Annie and her mother began to wonder how such an abundance of good things as poured in upon them could ever be disposed of.
Breakfast had scarcely been cleared away on the morning of the appointed day, when Tom and Katie came trotting to the door in their light wagon. They had scarcely alighted when Uncle John arrived, driving up with his wife and children. "Only just ahead of us, Tom!" he cried, as he jumped out, and ran up the steps to kiss Annie. "Bless you, my girl!"
"I am so glad you are all come," said Annie, with a smiling, blushing face. "Mother is so busy, and wishing so for Aunt Abby and Katie!"
"Aye, they're two good ones for setting things to rights!" cried Uncle John; "but I say, Annie, we met a party of red ladies and gentlemen coming here."
"What do you mean, uncle?"
"Why, half a dozen Indians, with their squaws and papooses are on the road, and I told them to stop here, and I would trade with them—so get something for them to eat, will you?"

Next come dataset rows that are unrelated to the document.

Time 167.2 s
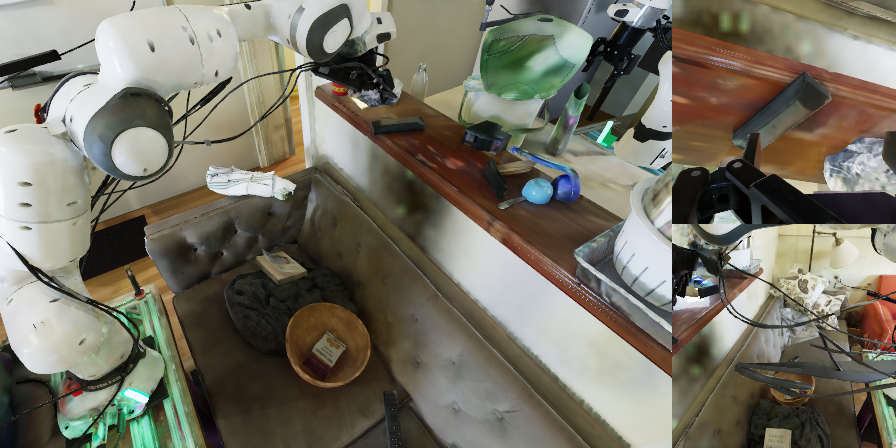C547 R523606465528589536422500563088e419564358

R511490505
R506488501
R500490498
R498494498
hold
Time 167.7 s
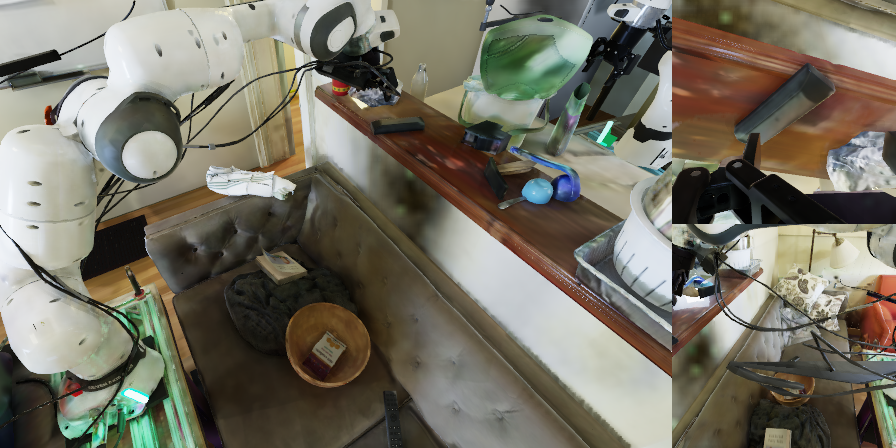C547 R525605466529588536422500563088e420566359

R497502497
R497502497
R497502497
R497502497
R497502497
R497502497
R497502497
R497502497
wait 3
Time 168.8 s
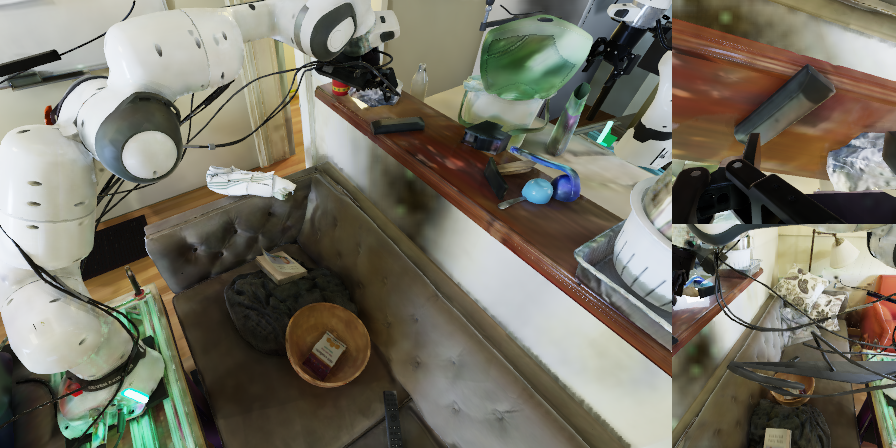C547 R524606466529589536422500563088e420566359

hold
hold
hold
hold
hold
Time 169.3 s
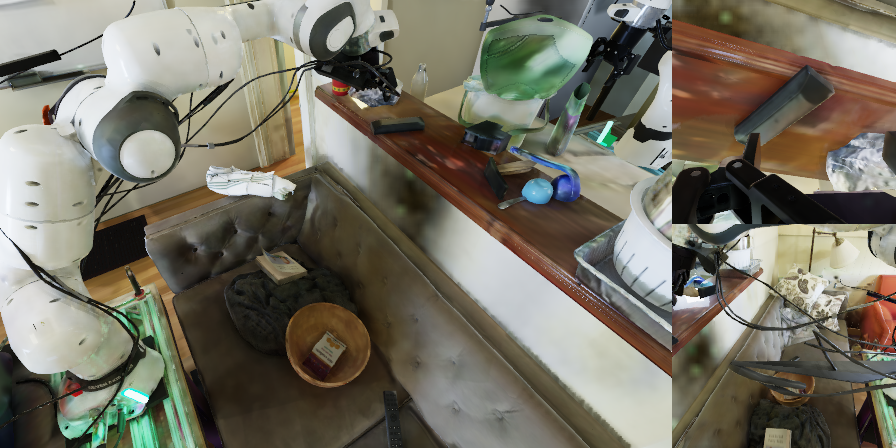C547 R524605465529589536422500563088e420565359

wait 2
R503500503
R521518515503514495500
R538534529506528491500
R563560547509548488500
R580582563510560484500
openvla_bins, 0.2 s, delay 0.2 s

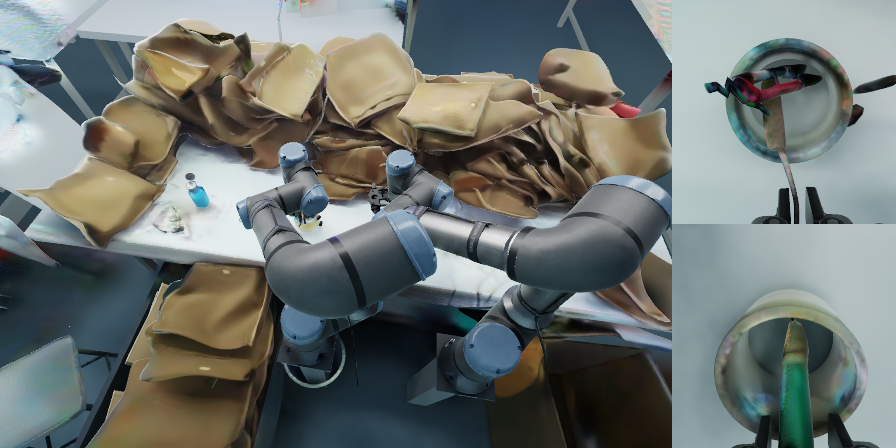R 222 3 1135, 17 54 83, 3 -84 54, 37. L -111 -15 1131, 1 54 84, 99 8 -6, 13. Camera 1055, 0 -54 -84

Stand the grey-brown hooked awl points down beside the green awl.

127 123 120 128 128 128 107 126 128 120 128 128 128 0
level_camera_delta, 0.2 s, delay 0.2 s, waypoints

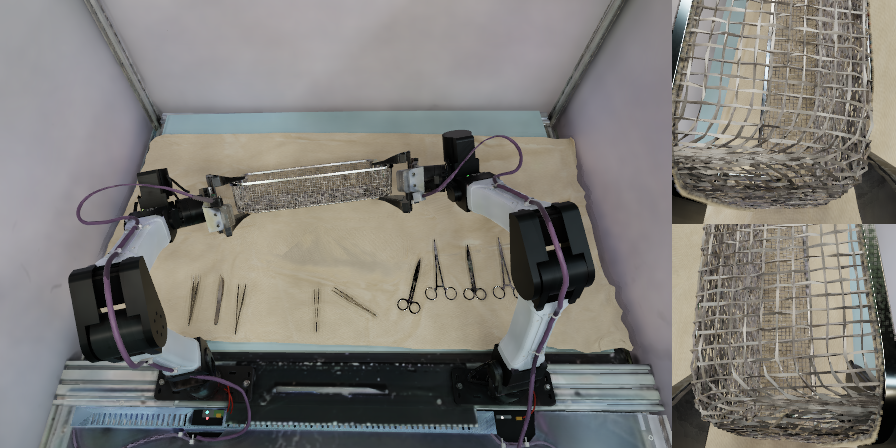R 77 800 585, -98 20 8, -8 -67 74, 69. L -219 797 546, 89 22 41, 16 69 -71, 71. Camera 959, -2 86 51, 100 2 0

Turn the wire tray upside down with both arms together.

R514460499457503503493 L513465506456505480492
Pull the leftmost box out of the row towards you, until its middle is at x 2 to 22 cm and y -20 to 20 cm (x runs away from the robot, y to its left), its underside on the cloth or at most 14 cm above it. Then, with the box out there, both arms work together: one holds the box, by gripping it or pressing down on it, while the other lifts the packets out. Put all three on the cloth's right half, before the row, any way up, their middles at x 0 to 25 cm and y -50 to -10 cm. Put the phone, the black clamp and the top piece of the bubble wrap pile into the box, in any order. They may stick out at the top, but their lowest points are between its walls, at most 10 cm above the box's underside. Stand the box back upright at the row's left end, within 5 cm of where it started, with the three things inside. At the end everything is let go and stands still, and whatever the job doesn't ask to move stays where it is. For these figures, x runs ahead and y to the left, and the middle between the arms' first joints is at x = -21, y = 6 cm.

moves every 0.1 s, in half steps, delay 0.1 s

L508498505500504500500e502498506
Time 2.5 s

The travellers soon made their appearance; a strange-looking set of red-skinned, black-eyed Indians, wrapped in dirty, many-colored blankets. The men were hard-featured, and degraded in their bearing, not at all resembling the description we have received of their warlike ancestors, before the fatal "fire water," as they call rum, had become known to them; but some of the women had a soft, melancholy expression of countenance, which was very pleasing. They carried their babies, which were bandaged from head to foot, so that they could not move a limb, in a kind of pouch behind; the little dark faces peeped over the mothers' shoulders, and looked contented and happy.
The party stopped at the gate, and all the family went out to inspect the articles of their own manufacture, which the Indians humbly offered for sale. These consisted of baskets ornamented with porcupine quills, moccasins of deer-skin, and boxes of birch bark. Mrs. Lee's and Aunt Abby's heart bled for the way-worn looking mothers and their patient babes; they relieved their feelings, however, by making them eat as much as they would. Uncle John and Tom were glad to buy some of the pretty toys for wedding presents, and after an hour's stay the party resumed their march.

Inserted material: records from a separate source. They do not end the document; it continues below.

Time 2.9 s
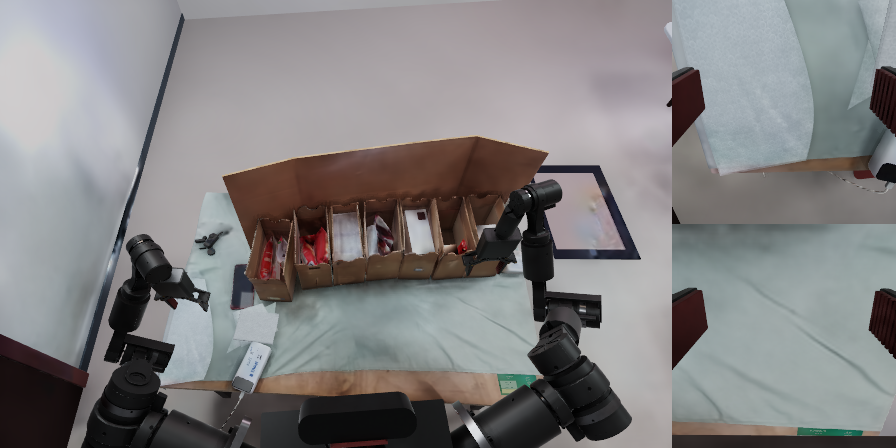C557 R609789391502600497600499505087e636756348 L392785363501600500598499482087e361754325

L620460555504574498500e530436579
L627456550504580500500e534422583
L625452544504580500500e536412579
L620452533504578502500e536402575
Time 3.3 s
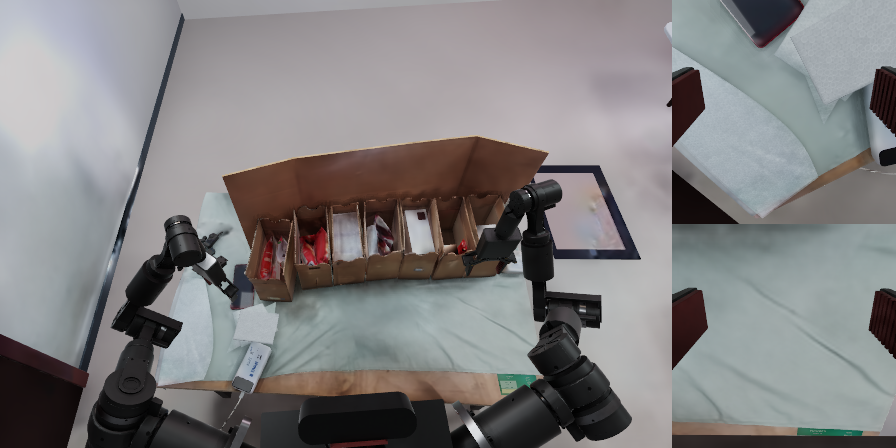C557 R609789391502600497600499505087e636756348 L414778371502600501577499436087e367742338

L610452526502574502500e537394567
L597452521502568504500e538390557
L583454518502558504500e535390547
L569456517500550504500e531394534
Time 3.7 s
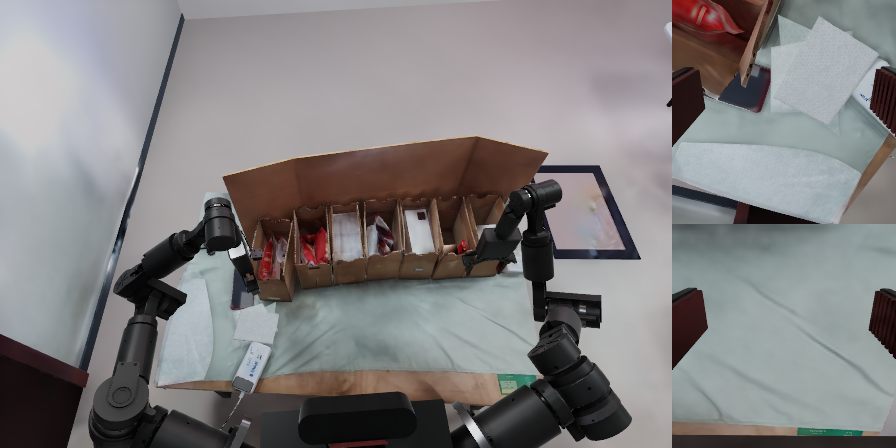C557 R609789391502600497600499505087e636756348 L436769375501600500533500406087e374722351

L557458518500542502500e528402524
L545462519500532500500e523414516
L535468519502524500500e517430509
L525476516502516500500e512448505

"Those Indians always make me feel sad," remarked Uncle John when they were gone; "a poor disinherited race they are,—homeless in the broad land which once belonged to their fathers!"
"It is a melancholy thought at first, certainly," replied Mr. Lee; "but if you reflect awhile you will find consolation. There are many towns which were founded by persons still living, whose inhabitants already outnumber all the hunter tribes which once possessed the forest; and surely the industry of civilization is to be preferred to the wild rule of the savage!"